Ils mourraient, depuis toujours, ils mourraient; c'en était presque devenu une habitude de mourir pour eux. Et pourtant, ils n'avaient rien demandé, ils n'avaient pas demandé de mourir, ils n'avaient même pas demandé de vivre. C'est là-dessus d'ailleurs que bien des choses allaient jouer, sur le fait que s'ils n'avaient pas été vivant, ils ne pouvaient pas mourir.
Ce "ils", c'est naturellement le pronom personnel qui se rapporte au titre; ce "ils", c'est naturellement "les enfants", les enfants du monde entier, les enfants de toutes races, races humaines ou assimilées, les autres races n'étant qu'une fois de plus négligeable; ce "ils", c'est les enfants qui meurent de la peste sous le regard impuissant de docteur Rieux, ce "ils", c'est les enfants de bourgeois ou d'apôtres qui sont les mêmes, surtout face à la mort, ce "ils", c'est les enfants ne pouvant habiter qu'avec leurs parents à Hiroshima ou bien Bophal; ce "ils", c'est deux soeurs triplées mortes pour la survie de leur soeur mais surtout de leur mère; ce "ils", c'est les enfants morts avant, pendant, après leurs naissances; ce "ils", c'est ... Qu'importe les raisons, les explications, les excuses, ils mourraient alors qu'ils n'avaient rien demandé, ils mourraient alors qu'ils n'avaient même pas demandé de vivre.
Mais ce "ils", ce n'est pas un ensemble bien fermé, ce "ils", c'est une somme de "il" ou "elle" qui ne se connaisse pas. Ainsi ce qu'il allait advenir ne dépendait pas d'une volonté très net, cela allait émerger d'une histoire humaine propre à générer bien d'étrangeté.
Différentes formes de cette volonté diffuse de ne plus mourir s'étaient déjà montrées sur terre, mais sans résultat; c'est cette absence de résultat qui laissait toujours l'humanité dans la croyance que ces morts étaient sans grande importance. Mais c'est le choc qu'éprouva la population face à la croix qui inscrit pour la première fois et pour toujours dans des cervelles trop vide que ce "ils", ces enfants, ses enfants ne pouvaient plus mourir.
La première croix, celle d'un enfant mort, tué par un frère jaloux, la première croix n'aurait pas eux d'impact dans le nord de la chine, mais pas en AS. Que le premier bébé crucifié, c'est à dire retrouvé sur une croix, fut le frère d'un allié du Mal, n'est pas non plus fruit du hasard.

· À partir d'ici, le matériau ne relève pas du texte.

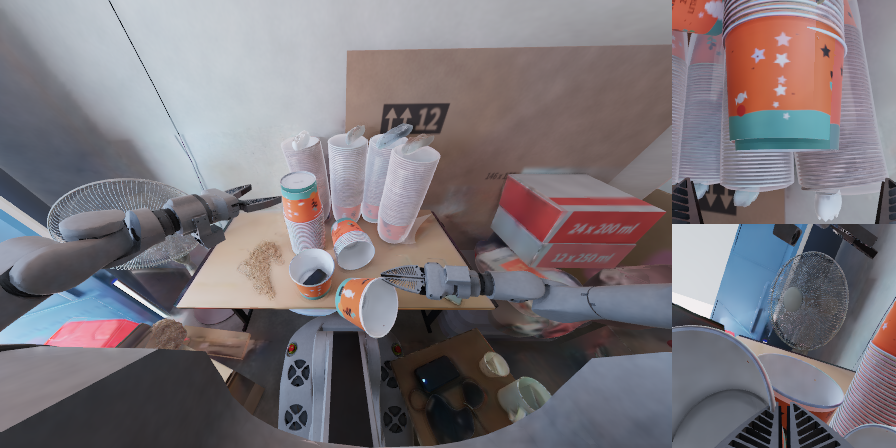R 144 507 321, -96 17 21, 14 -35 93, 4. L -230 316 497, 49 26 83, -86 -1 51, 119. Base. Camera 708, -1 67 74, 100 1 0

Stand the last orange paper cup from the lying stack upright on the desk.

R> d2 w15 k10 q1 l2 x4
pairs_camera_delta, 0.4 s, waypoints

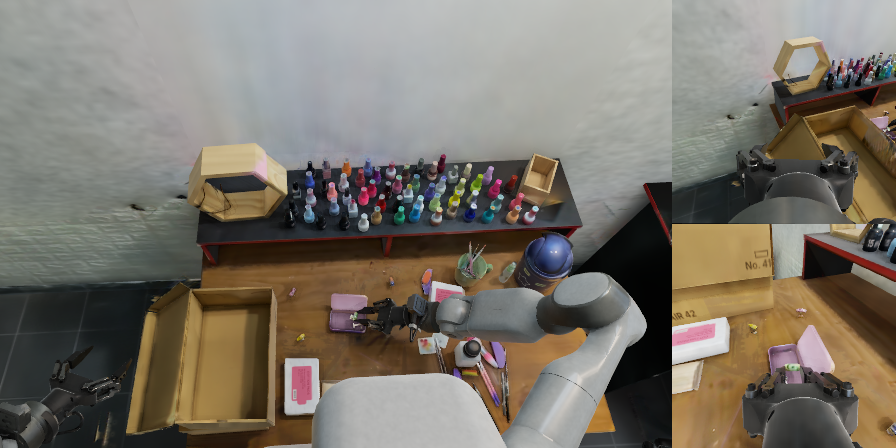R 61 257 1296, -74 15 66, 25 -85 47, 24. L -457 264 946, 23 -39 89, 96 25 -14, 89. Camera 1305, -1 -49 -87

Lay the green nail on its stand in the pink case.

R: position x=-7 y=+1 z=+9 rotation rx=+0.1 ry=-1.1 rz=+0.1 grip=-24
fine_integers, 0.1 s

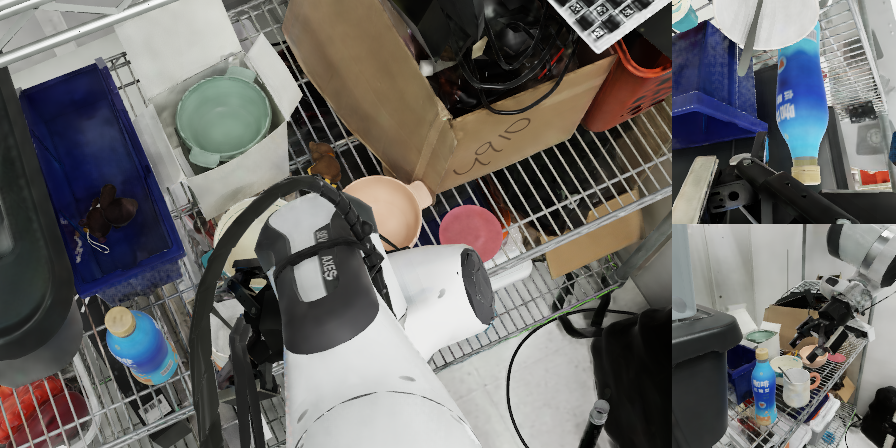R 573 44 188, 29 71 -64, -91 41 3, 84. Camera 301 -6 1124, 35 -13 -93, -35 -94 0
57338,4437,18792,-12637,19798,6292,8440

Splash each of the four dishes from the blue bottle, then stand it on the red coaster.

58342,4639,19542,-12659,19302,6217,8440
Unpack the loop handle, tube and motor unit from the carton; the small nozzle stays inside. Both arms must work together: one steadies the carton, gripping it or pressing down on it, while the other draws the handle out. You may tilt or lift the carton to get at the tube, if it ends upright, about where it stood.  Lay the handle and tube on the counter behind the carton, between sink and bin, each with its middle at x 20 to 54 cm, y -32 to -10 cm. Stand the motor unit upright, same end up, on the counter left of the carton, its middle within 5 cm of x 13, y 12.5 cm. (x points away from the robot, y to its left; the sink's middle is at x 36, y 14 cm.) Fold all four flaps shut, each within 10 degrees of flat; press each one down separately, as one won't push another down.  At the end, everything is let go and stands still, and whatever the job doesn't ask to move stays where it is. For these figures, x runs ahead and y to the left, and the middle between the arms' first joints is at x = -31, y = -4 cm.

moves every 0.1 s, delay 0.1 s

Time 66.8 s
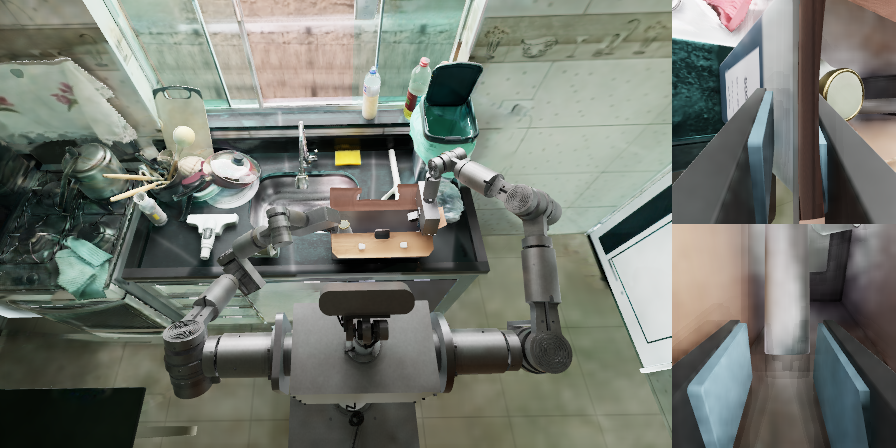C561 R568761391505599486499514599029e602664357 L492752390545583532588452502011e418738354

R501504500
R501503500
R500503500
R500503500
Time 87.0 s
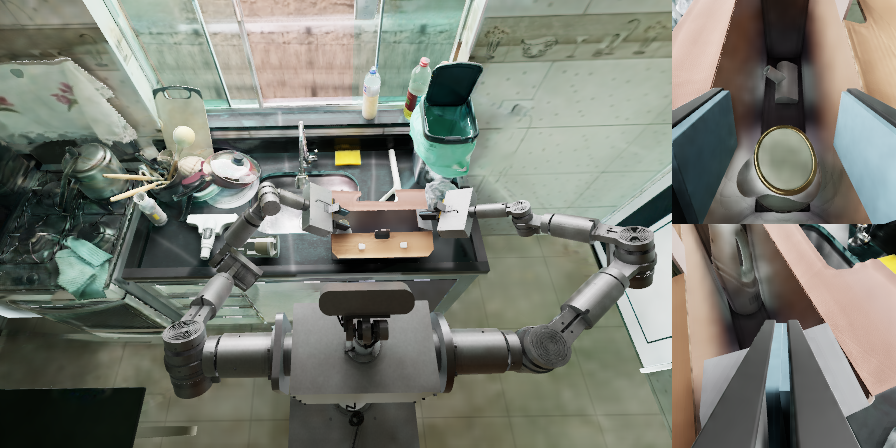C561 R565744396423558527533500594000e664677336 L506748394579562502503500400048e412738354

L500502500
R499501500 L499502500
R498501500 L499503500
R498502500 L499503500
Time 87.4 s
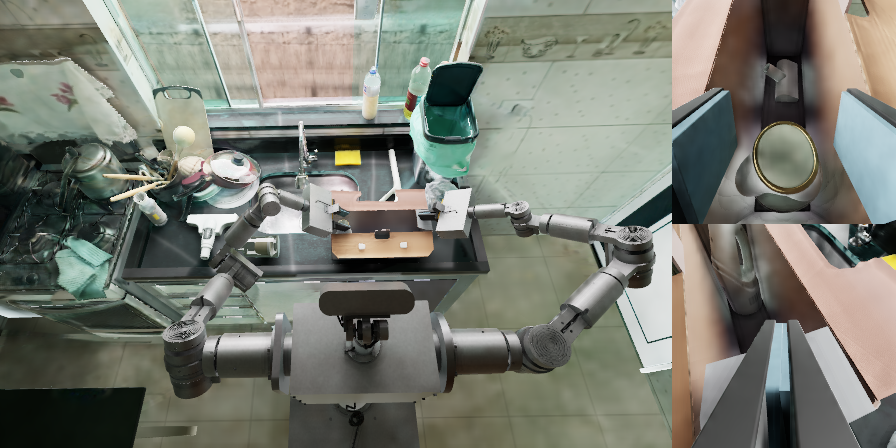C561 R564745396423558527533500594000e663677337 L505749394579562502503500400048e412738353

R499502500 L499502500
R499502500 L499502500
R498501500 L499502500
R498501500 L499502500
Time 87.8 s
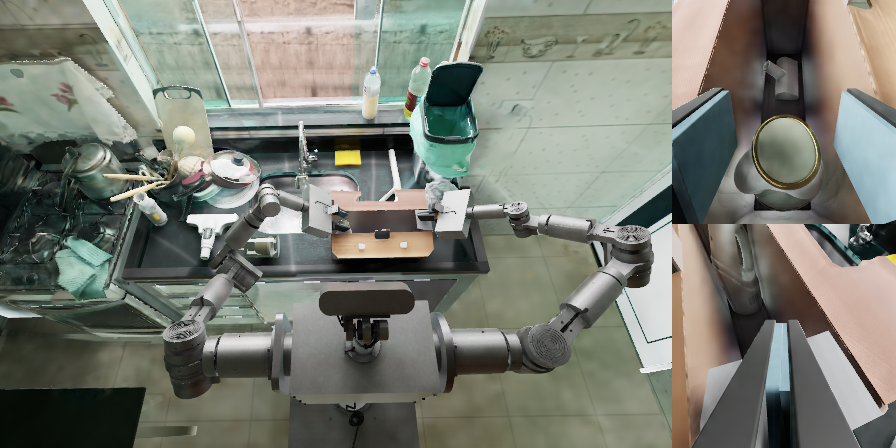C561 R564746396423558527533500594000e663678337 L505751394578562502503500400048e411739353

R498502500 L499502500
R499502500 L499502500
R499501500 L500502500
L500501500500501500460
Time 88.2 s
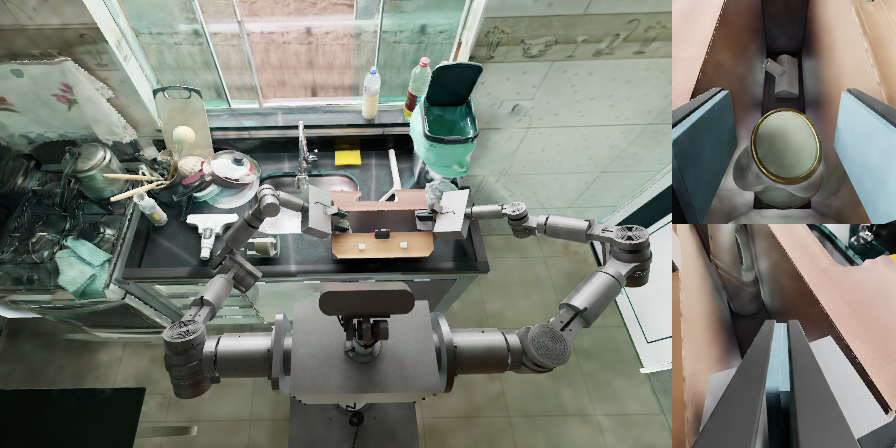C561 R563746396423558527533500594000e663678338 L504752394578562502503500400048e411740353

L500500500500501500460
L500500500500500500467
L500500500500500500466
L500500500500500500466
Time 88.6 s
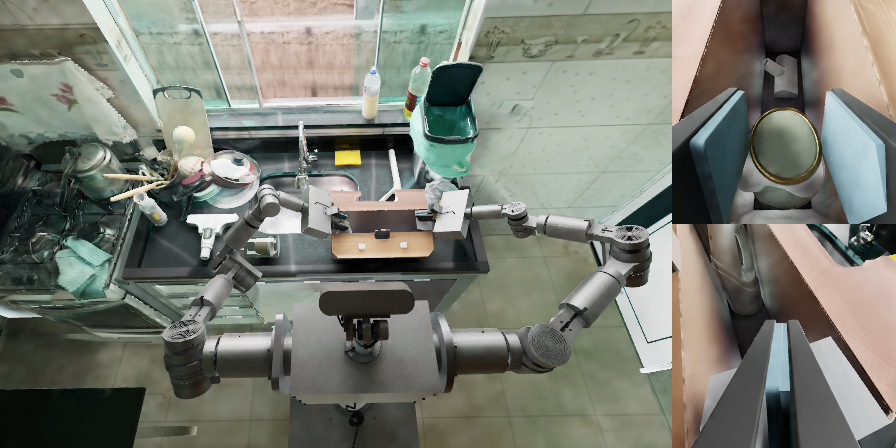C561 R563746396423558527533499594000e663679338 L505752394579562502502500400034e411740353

Car ce Mal était aussi responsable du mutisme d'une ville, ville qui avait aussi des enfants. Cette croix, sur laquelle se trouvait ce bébé, vue pour la première fois dans un magasin de science occulte, était le premier cri de ce "ils", de ces enfants morts sans savoir pourquoi ils mourraient, sans savoir pourquoi ils avaient vécu.
Et ces croix, qui était aussi le symbole d'un fils mort, il y a de cela deux Mil ans, apparurent de plus en plus sur ce continent, continent susceptible à ce symbole. Ces croix, dont sur chacune d'elle se trouvait un bébé mort, finirent par envahir le monde entier, mais "envahir" est un mot de la presse, car le monde leur appartenait autant qu'à leurs parents. Pour eux, il n'était pas question d'envahir, ils étaient morts. On ne savait pas d'où elles venaient, elles apparaissaient simplement dans des endroits inoccupés sur divers étalages.
Les parents crièrent alors :
Mais ce n'est pas de notre faute s'"ils" meurent dans de fausses couches.
Mais ce n'est pas de notre faute s'"ils" meurent en naissant
Mais ce n'est pas de notre faute s'"ils" meurent de la peste sous l'oeil impuissant du docteur Rieux.
Mais ce n'est pas de notre faute s'"ils" meurent de...
Non, ce n'était pas toujours de leurs fautes, mais les croix continuaient d'apparaître d'"on en sait s'où".
Non, ce n'était pas toujours de leurs fautes, mais "ils", ces enfants, continuaient de mourir.